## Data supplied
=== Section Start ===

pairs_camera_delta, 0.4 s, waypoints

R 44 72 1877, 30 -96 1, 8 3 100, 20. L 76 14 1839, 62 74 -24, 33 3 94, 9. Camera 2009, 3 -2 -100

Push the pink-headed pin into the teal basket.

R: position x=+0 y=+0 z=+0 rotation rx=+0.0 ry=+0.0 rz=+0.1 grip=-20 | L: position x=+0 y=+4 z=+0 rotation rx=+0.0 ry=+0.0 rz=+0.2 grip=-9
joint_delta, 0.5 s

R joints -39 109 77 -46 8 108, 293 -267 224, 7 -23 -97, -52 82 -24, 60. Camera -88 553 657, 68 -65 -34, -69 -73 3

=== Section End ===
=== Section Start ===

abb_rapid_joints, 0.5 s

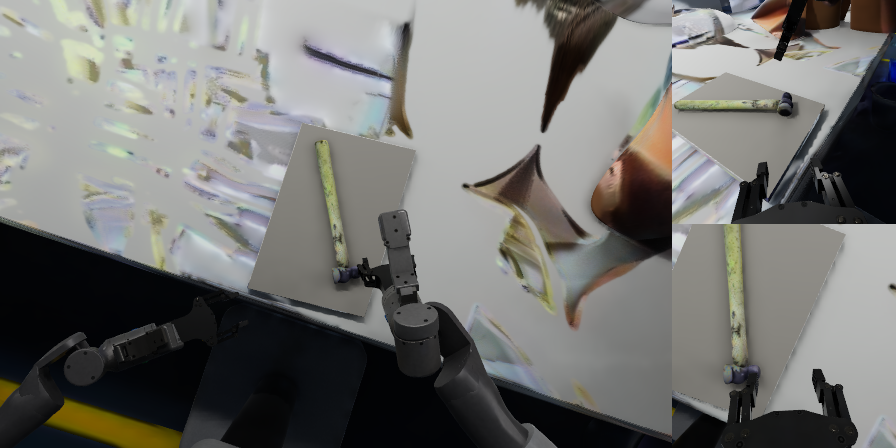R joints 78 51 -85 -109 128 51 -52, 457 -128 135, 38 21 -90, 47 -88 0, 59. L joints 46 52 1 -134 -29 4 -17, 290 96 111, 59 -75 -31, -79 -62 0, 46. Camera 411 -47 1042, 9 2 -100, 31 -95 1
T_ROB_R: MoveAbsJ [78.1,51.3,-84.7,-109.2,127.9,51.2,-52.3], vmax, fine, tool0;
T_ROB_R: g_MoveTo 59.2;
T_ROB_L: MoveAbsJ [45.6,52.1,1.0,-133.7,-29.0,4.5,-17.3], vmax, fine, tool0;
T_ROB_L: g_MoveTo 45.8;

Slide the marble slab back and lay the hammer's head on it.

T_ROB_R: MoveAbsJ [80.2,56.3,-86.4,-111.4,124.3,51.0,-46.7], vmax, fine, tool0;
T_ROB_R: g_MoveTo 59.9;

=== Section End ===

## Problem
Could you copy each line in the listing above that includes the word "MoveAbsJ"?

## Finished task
T_ROB_R: MoveAbsJ [78.1,51.3,-84.7,-109.2,127.9,51.2,-52.3], vmax, fine, tool0;
T_ROB_L: MoveAbsJ [45.6,52.1,1.0,-133.7,-29.0,4.5,-17.3], vmax, fine, tool0;
T_ROB_R: MoveAbsJ [80.2,56.3,-86.4,-111.4,124.3,51.0,-46.7], vmax, fine, tool0;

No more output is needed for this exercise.